Внешность для руководителя – одно и то же, что сбруя для рысака. Какая у него резвость, это еще надо посмотреть. Зато бляшки на шлее все видят, – тренчики с серебряными оконечниками висят по струнке, вожжи с медными кольцами, обороть с чернью по серебру… Да что там говорить! Птицу, как говорится, видно по полету. Так вот и я. Справил себе первым делом френч защитного цвета, брюки галифе из темно- синей диганали. И шляпу соломенную…
Не только что в районе все руководители признавали меня за своего… В армию призвали – и там из великого множества голых да бритых меня отметили. Прибыли в гарнизон.
– А вы по какой линии служили? – спрашивает меня подполковник в распределителе.
– По хозяйственной, – отвечаю.
– Так вот, Петр Афанасиевич, будьте добры, примите команду над этой публикой.
А потом меня старшиной хозвзвода определили. Я на походной кухне ездил, что на твоей тачанке. Бывало, не токмо пешие, танки дорогу уступали.
Только один-разъединственный раз моя руководящая внешность дала осечку. Ранило меня в пах. Ни одной ногой пошевельнуть не могу. Лежу это я, смотрю – наклоняются двое. «Ну, подняли, что ли ча?» Пыхтели они, пыхтели, один из них и говорит:
– Вот боров! Пока его донесешь – ожеребишься.
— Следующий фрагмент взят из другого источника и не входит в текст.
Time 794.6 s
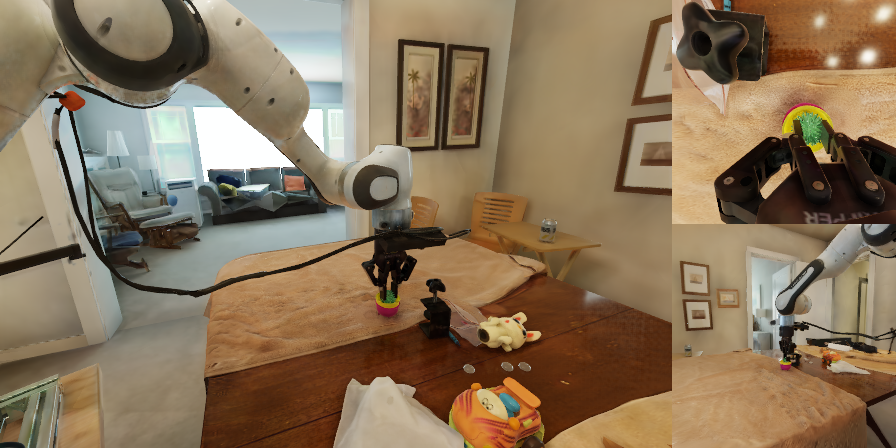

– В нем пудов сто будет… ей-богу, правда.
– Давай лучше вон того подберем, тощего.
– Дак тот рядовой, а это старшина.
– А хрен с ним! Жрать поменьше надо. Теперь пусть лежит – лошадь ждет.
Так и оставили меня во чистом поле боя. Лежу я, в небо смотрю. Язык не ворочается, а мысли трезвые, и руки владают. Потрогаю промежность – кровью залито. «Эх, – думаю, – отлетела моя граната! Отстрелялся…»
И когда я очнулся в госпитале, первым делом спросил у доктора:
– Как там моя промежность? Прополку не сделали? Не охолостили?
– Бурьян твой, – говорит, – в порядке. Еще постоит.
Ну, значит, жить можно. Вернулся я домой и – опять на свой завод, директором. Поправился я, и дела пошли на лад. Да и как им не идти? Маслозавод – не колхоз. Не я им сдаю, а они мне. И отчитываются они передо мной. Председатели мне молоко везут, а я им обрат, творог. И они же мне спасибо говорят. Ну конечно, за спасибо я творог не давал. Я брал взамен мясом, и хлебом, и медом. Кто что мог… Ну, чего мне было не жить?
И на тебе! Наступил пятидесятый год, стали колхозы объединять. Вызывают меня в райком. Тогда еще первым секретарем был Семен Мотяков. У него не пошалишь.
– Булкин, – говорит, – сдавай завод!
– Как так сдавай? За что? В чем я провинился?
– На повышение пойдешь. В Брехово, председателем объединенного колхоза.
– Дак там Филипп Самоченков.
– Он и колхоз развалил, и сам запил.
Брат родной! Что тут делать? Я прямо сна лишился и ослеп от переживаний. В больницу ходил… Но у Мотякова один ответ:
– Ты самулянт! В колхоз не хочешь итить? Ты что, против линии главного управления? Да я тебя знаешь куда… в монастырь упрячу! В Святоглебский!!
Ну, словом, взяли меня за шкирку, избрали на бюро председателем и повезли в область на утверждение. Мотяков стоит за дверью, а я у секретаря заикаюсь:
– Не потяну я… По причине своего незнания.
– Откуда он взялся такой непонятливый? – спрашивает секретарь.
Кто-то за столом из комиссии говорит:
– С маслозавода. Директором работал.
– Ах, вон оно что! Привык там, на маслозаводе, масло жрать. А в колхоз не хочет? Исключить его из партии!
Тут Мотяков не выдержал, вошел в кабинет и прямо от дверей:
– Так точно, товарищи! Масло он любит жрать. Вон как округлился. Только насчет исключения давайте повременим. Мы доведем его до сознания.
Поехали обратно домой – он меня все матом, из души в душу. Всю дорогу крыл. Что делать? Согласился я.
А Маруська мне говорит:
– Ну, чего ты нос повесил? Не горюй! Если тебя посадят, я вернусь в свою избу. Не будем продавать ее.
Заколотили мы окна и переехали в Брехово. Распрощался я с райцентром навсегда. Не повезло.